Sprint 8 Review

Sprint 8 has been completed and it has not really been like the other sprints. As I feel I am approaching the end of the project, I have been completing issues I have come across so not as many story points have been included.

Burndown chart sprint 8

I completed most of the work in the beginning of the sprint, then turned some of the tasks to stories as they were too large and did a mid-sprint quick plan on those items.

What I actually did

The main aim for this sprint was to include Tesseract into the web app. This really does tie up the application and make it a valid bit of software for an end user.

Tesseract Integration

With the initial epic-story of just been “integrate Tesseract into the system” I thought that was far too big of a task to estimate to complete. As a result I split the epic-story down into two stories: “As a user, I want to be able to have automated suggestion of meta data from the image, so that I can know what to tag.” and “As a developer I want to integrate tesseract into the application, so it can read information from a note”. This gave me the clear distinction of actually getting Tesseract to work within the application and the other story for displaying content to the user.

One of the first things to do this sprint was to implement the pre-processing script which I made to binarise the image. This was implemented into the upload route so that it converts the image to a tiff file, before running the Tesseract from it.

I discovered that the Tesseract command line does not give you the ability to get the confidence scores directly; the C++ API does give you that functionality, however.

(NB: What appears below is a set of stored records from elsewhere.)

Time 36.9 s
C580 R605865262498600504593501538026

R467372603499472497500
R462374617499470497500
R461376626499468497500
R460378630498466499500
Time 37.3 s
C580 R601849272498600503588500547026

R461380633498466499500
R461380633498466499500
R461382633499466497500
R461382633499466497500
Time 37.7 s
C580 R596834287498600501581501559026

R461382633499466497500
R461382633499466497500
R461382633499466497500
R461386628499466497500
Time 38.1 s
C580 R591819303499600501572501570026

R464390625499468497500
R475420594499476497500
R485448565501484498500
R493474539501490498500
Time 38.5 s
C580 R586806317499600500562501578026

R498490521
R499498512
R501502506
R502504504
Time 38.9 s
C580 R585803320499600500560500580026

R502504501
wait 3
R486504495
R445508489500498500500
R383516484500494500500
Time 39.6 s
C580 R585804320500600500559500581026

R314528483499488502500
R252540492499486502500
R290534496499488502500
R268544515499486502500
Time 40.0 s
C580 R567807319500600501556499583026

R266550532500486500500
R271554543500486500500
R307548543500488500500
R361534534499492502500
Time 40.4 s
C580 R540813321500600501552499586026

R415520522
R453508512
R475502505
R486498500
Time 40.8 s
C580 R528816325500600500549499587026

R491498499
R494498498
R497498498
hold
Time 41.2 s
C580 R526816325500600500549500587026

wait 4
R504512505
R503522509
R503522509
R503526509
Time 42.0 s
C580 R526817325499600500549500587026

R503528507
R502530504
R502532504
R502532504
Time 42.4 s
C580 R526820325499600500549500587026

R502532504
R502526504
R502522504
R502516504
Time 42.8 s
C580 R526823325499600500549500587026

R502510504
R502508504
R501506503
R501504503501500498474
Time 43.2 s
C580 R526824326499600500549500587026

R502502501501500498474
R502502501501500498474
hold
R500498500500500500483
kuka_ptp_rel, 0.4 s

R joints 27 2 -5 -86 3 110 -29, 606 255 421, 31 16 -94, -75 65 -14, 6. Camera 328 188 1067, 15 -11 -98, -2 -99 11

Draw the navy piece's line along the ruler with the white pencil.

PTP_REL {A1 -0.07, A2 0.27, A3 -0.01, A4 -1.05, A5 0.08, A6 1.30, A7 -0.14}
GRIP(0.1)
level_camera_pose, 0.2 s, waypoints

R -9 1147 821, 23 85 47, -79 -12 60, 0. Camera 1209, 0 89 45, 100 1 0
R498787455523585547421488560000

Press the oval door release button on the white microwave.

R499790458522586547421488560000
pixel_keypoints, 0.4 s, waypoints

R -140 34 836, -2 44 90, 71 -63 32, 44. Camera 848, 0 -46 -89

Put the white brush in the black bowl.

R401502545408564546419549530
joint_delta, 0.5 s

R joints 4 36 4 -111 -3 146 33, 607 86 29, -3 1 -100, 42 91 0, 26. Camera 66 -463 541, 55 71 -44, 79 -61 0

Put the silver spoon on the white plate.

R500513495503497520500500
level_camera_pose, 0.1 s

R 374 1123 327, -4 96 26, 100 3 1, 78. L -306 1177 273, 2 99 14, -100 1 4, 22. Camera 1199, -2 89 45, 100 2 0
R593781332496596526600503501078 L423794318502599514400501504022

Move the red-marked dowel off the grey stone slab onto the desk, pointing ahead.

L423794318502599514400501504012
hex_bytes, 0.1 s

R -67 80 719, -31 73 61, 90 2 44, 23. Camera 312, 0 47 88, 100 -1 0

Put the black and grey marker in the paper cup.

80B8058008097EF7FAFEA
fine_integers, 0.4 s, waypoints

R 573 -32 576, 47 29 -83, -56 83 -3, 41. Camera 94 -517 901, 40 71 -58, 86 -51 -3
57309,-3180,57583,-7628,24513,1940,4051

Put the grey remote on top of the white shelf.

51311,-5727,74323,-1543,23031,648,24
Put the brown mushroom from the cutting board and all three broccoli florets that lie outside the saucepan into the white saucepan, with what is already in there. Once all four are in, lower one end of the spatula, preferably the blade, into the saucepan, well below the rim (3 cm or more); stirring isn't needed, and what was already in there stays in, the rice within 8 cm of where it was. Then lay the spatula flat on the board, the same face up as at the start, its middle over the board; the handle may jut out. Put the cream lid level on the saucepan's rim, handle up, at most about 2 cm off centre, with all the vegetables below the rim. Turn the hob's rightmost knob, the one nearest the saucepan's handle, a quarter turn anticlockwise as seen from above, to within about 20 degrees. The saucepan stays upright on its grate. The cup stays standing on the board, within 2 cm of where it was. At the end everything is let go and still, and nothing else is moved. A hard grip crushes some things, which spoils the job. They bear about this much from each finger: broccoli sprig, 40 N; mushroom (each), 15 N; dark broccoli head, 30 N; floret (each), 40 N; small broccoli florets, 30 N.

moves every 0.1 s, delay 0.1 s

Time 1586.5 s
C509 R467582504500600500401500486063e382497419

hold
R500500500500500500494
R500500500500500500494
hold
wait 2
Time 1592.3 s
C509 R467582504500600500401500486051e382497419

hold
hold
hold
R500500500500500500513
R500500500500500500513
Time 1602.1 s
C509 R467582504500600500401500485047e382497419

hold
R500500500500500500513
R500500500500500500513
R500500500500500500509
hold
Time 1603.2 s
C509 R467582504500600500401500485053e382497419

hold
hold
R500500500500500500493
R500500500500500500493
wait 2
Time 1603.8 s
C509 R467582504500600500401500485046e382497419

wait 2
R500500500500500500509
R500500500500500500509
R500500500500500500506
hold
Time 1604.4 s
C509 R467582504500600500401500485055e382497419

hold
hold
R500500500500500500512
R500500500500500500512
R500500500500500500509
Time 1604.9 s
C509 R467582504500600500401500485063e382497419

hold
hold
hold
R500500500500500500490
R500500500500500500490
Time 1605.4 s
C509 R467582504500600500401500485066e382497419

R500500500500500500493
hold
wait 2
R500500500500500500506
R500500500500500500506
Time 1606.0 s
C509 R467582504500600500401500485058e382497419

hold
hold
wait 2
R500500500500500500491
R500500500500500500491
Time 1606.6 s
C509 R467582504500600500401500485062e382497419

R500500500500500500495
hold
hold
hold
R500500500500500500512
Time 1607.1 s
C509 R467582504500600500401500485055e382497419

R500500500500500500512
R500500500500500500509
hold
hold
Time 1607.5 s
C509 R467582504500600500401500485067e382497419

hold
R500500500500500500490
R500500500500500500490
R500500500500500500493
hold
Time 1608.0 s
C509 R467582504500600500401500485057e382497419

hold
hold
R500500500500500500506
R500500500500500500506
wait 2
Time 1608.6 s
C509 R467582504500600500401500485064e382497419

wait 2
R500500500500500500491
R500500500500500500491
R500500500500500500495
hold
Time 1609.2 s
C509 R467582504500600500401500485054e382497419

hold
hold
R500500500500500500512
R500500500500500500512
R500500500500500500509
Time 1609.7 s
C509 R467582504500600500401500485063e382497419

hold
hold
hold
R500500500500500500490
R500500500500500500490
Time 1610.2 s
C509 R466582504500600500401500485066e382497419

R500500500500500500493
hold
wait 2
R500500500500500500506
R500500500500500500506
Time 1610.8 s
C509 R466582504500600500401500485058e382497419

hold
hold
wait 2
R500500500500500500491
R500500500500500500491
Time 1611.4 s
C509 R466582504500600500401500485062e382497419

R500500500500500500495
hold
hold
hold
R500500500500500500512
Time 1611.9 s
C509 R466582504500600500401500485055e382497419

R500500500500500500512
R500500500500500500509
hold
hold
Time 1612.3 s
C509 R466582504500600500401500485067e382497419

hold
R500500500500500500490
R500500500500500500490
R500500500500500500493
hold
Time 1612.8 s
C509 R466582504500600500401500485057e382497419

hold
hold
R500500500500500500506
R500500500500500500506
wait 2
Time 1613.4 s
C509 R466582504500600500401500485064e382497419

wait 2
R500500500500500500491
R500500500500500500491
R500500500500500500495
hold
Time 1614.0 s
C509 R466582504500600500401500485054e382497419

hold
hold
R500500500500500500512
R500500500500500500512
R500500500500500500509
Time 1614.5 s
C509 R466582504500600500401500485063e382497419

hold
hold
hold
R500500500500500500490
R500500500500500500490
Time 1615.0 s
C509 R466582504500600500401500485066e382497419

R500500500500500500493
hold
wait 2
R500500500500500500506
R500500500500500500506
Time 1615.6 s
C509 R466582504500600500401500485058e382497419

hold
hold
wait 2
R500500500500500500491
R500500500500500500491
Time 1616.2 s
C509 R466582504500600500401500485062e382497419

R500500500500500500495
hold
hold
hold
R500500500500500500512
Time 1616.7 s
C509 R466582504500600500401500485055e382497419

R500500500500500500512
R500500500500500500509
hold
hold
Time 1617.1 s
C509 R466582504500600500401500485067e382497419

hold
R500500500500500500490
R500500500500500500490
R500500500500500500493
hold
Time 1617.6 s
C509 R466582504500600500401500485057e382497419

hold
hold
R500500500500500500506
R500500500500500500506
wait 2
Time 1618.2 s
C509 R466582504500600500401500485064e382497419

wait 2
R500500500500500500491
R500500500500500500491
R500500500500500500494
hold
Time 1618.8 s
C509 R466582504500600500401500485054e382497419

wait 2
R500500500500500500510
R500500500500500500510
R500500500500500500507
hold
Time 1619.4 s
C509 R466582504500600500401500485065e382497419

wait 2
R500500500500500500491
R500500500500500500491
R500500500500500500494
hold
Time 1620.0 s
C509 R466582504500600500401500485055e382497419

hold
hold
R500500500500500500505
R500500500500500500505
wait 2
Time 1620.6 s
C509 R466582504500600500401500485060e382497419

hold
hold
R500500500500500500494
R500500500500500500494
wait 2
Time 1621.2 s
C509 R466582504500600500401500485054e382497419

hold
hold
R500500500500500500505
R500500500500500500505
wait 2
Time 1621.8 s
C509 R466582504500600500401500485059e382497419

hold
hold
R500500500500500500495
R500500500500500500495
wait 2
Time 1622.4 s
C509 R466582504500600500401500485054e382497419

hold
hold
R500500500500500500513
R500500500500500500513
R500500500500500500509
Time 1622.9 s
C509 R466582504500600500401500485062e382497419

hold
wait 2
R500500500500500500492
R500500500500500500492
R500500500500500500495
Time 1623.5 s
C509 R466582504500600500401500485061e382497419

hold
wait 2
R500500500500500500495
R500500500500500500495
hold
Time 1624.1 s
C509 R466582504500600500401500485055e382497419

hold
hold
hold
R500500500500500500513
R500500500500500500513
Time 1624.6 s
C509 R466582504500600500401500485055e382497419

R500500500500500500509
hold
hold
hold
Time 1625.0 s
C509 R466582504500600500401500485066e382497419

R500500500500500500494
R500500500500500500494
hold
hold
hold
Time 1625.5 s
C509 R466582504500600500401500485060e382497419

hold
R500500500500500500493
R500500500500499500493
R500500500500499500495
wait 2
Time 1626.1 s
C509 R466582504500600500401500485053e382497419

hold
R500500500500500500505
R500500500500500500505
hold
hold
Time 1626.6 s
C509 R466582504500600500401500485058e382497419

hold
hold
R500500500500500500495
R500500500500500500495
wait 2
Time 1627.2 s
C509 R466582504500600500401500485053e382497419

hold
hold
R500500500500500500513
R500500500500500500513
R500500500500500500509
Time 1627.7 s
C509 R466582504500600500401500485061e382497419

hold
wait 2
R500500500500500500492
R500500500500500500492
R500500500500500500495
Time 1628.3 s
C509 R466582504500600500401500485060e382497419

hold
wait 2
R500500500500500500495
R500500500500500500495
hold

This ruled out writing my own wrapper for the tool without using the C++ library. However, I found this awesome library which would output the confidence score for each word identified. I investigated the tesserocr library and found that this was suitable. Other libraries were available but they offered basic functionality for Tesseract and not outputting the confidence scores I wanted.

I integrated this library into the application, and immediately thought of an issue: I need to constrain the notes so that they’re consistent every time. Therefore it was decided that the first 3 lines of the image were to be the module code: title, date and lecturer. This would be the meta-data parsed from the image.

After collecting the confidence score, I created a threshold for the values and returned whether they should be green, orange or red. The colour of the text indicates how confident Tesseract is that it’s the word it’s detected. This now resulted in Tesseract being fully included in the system, with colour codings on word confidence.

Confidence Tesseract Output

Logout functionality

One aspect of the system I found that I was missing was a logout functionality. I had the sign in with Google sorted, but no sign-out. This was amended when I added a logout route and checking if the user id is in the session. If this route is hit then it will remove the user id and all of google credentials and they would have to tart again.

Fixing things

I had to fix an issue with the timezone from a calendar event. Originally, I thought the issue was the comparison of the event summary when comparing module codes - but investigation showed that it was a timezone issue. This has now been fixed.

I added some user experience features such as a datepicker and a timepicker. The default jQuery datepicker was used and a this timepicker was used. It required a large modification of all the tests and routing.

A series of validation was added on both the client and server side when interacting with the form. HTML5 required fields were used and having previously used the pattern attribute, I went and tried to create a REGEX to avoid empty spaces in the input box. On the server side error catching was implemented and then sent to the user on the page to show any errors; the system feels a lot more robust now I have added these checks.

Fixed an issue of every time a user logged in it would create a new user row - which is wrong. I added find or create functionality so now the user logging in with the same google email address will see their same notes.

Along with the log out route I fixed the invalid grant that than happen when the token expires in the session and that is used to try and connect to Google. This has happened a couple of times so this has now been fixed.

Finally, I have redesigned the website gave it all consistent stylings and made the information more accessible and easier to see. Additionally, it should be responsive now too.

Redesign of Tesseract confidence
Redesign of App

Things which went well

Things which didn’t go so well

Things which I intend to do better next sprint

What to do this sprint

From some pre-beta comments from both my supervisor and a couple of peers, I will be implementing a click on the tesseract information and it will populate the text boxes for you automatically.

I will also be looking at when you edit the meta-data it will update the calendar item and put the new item in the updated date’s calendar item.

Then more of the report :)